A short break in the Sultanate
In Oman, you can pack a lot of sun, sea, and especially sand into a long weekend
Oman ? Do you mean Amman, Jordan ? That’s often the response when people mention the Sultanate of Oman, a country of 2.7 million people bordering Yemen, Saudi Arabia and United Arab Emirates. The Irish, sometimes mistaken abroad for the Dutch (Holland did you say?) will sympathise with Omanis, who have other reasons to think their land is misunderstood, under appreciated even. Less wealthy than Saudi, not so brash as the UAE , peaceful compared to Yemen, and more liberal than all three in terms of customs and dress code, still Oman is considered a little off the beaten track. With about 2,000 km of coastline and spectacular mountain and desert landscapes , it is gearing up to attract more visitors, both to the coastal capital Muscat, and the northern town of Salalah, where the Frankincense trees grow. Winter and early spring are a good time to visit. Right now it is about 28 degrees. After April, temperatures soar into the 40s.
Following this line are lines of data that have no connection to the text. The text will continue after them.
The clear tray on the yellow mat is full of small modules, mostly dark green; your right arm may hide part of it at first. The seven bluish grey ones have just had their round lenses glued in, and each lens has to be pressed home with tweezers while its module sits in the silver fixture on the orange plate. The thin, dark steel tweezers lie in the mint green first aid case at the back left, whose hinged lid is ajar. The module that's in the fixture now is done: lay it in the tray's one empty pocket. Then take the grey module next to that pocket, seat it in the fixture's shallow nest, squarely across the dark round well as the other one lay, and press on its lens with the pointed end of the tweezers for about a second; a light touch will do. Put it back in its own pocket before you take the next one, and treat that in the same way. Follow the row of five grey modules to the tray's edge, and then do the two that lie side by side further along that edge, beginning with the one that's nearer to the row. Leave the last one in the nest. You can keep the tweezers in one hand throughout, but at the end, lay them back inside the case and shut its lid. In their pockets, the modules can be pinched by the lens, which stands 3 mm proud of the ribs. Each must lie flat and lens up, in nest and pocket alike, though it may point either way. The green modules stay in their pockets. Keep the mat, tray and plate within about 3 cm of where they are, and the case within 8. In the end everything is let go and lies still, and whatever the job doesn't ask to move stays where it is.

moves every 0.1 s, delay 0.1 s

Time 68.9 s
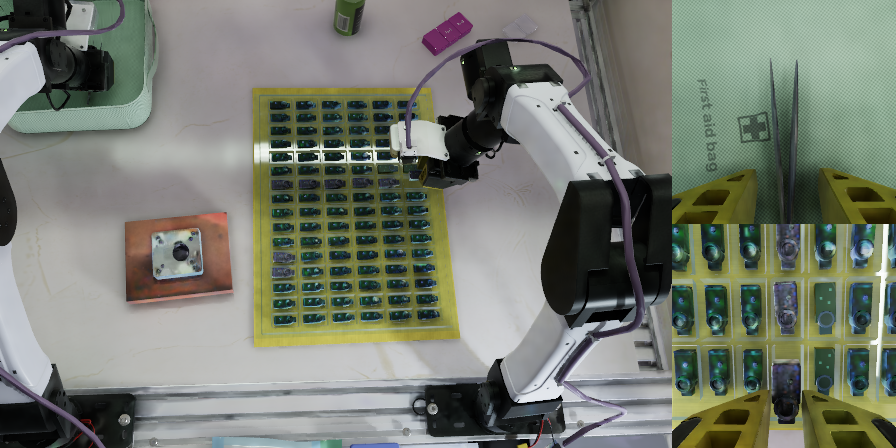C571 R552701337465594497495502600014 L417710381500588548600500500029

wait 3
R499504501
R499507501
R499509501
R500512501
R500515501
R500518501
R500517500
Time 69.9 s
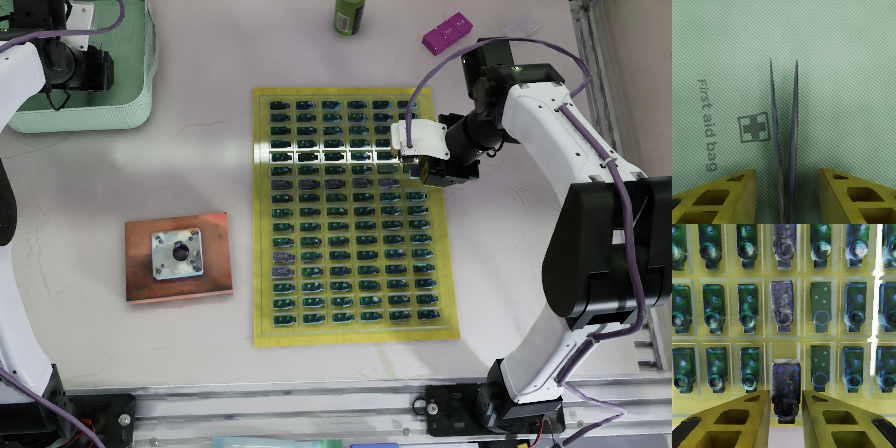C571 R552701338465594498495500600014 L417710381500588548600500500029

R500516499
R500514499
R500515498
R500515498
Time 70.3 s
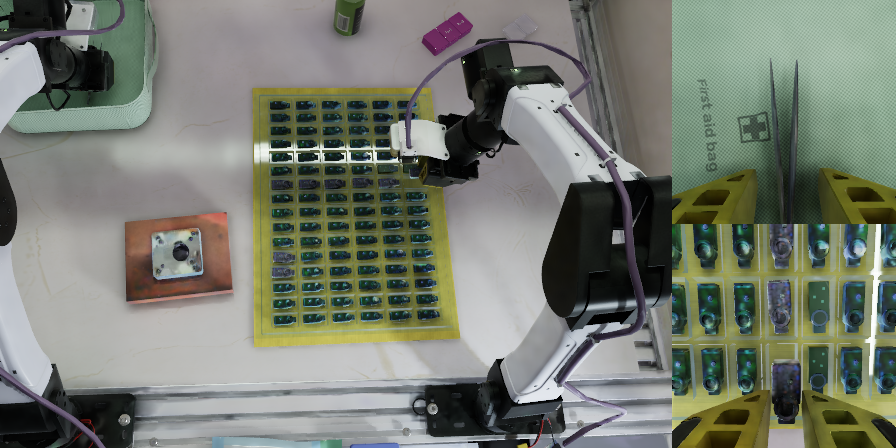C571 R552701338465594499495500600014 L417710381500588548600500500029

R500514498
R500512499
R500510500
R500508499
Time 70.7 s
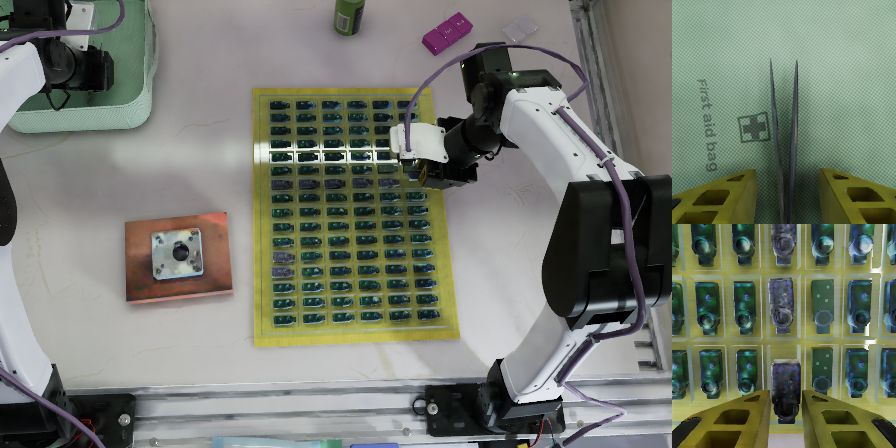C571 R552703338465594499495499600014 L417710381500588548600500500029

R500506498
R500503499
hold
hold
On a recent visit, the days were warm and balmy, but night falls fast and early. There’s no twilight. One minute the sun is glowing on the horizon, the next it has dipped from sight and suddenly it’s dark. Three hours from Muscat, in the Al Wahidi desert, we watch the sun go down from the ridge of a dune, where we’re relaxing after some dune bashing. It’s not an Olympic sport but it’s fun. We’d earlier noticed the vertical tracks ploughed through the dunes at the edge of the desert . What do they do, throw themselves over the edge of a dune without worrying how steep it is on the other side? Essentially, yes. For this, you need a four-wheel drive in manual and sturdy seat belts. We give it a go.
Rashid, our driver and skilled dune basher, makes us strap ourselves in tight. He drives straight up the face of the nearest dune, and then skids along the edge for 100m or more at an angle that sends sand spraying against the windows. Then he throws the jeep over the edge and we’re hurtling down the other side and up again. It’s laddish and fun and far more difficult than it looks.
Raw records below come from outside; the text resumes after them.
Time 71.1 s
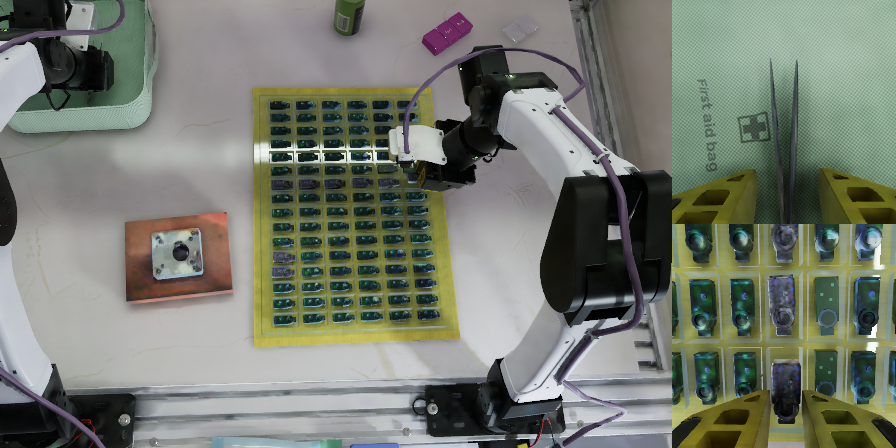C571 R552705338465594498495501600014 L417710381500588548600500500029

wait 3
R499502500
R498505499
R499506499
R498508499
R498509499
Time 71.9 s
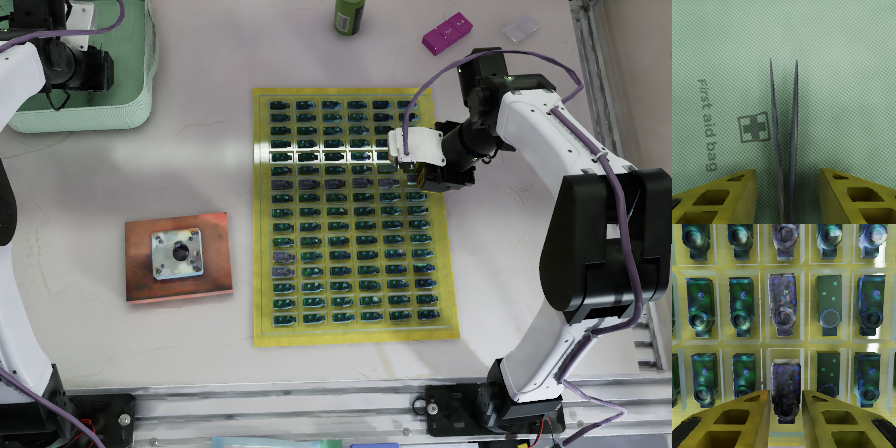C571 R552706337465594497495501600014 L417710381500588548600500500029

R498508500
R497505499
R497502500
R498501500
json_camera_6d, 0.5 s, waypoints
Later we have a Lawrence of Arabia moment, trying to navigate the dunes on foot, which is almost impossible. The further up you climb the deeper you sink into sand that is sensuously soft, and, once the sun has dipped, extremely cold.
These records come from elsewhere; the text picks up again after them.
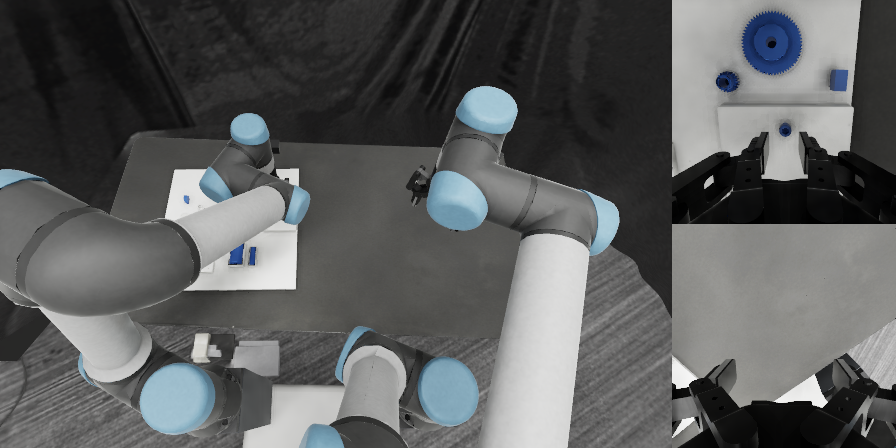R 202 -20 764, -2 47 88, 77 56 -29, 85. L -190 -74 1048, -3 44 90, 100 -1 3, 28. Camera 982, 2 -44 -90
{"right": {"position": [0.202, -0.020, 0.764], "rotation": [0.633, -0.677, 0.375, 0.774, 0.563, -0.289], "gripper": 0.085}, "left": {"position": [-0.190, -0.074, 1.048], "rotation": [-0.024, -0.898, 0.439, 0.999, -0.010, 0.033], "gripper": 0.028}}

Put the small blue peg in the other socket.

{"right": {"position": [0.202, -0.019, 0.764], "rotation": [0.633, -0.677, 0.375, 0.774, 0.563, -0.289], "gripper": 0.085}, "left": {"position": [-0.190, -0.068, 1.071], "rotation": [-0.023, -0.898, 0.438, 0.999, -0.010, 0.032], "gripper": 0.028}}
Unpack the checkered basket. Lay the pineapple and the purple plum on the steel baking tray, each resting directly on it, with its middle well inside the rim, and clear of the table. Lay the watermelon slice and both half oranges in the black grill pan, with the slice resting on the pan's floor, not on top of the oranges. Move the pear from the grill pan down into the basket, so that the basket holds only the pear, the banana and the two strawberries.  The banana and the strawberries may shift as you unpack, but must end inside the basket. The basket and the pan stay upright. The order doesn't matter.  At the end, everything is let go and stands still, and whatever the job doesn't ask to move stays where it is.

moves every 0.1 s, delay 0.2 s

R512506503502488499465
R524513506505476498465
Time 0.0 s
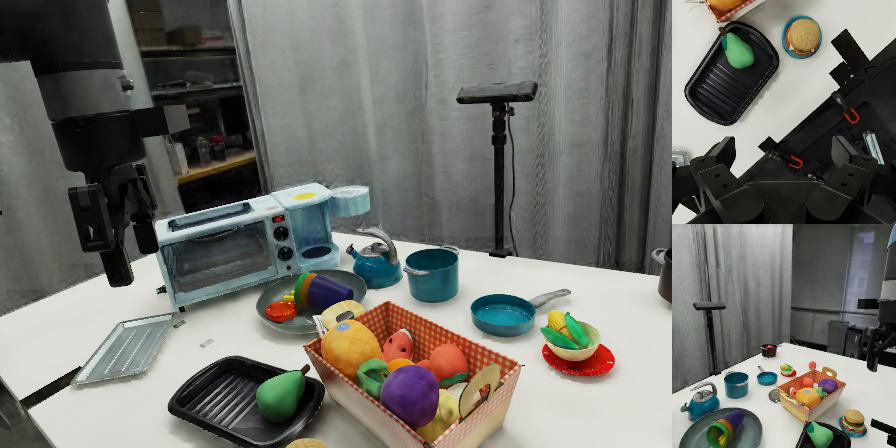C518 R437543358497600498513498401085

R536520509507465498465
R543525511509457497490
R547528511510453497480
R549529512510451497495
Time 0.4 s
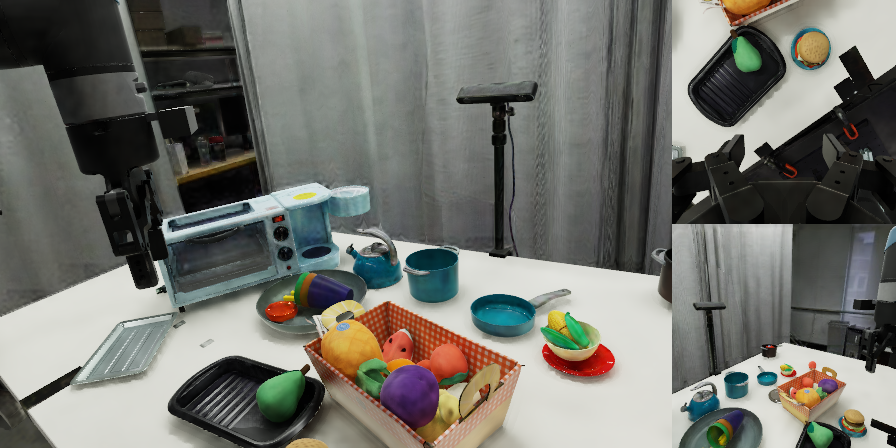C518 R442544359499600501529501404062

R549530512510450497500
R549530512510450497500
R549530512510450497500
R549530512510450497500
It’s time to head back to camp. We’re at a Hud Hud camp, a nomadic-style settlement that is set up just for our group with some, if not all, of the comforts of a five-star hotel. Big comfortable bed, check, flickering lamps, check, gourmet food, check, alcohol, er no . . . not allowed – but plenty of tea, hot running water, well, yes, but not for very long. It’s heated up by the staff, decanted into a gourd that feeds a makeshift shower of the light sprinkling variety, but anyway, who really wants to take their clothes off in the dark and cold outdoors. No one in our group it seems, and so we head for the communal tent where tea is served .
There are fleecy blankets to wrap up warm in the low slung sofas and cushions that get everyone relaxed and talking, while the big plates of hot nuts quickly attract visitors – desert gerbils that look a lot like mice and scuttle over and up our legs. More worrying perhaps than the gerbils are the thunder box style toilets which sit on the sand without the benefit of plumbing. A jaunty seaside type spade effectively deals with the situation.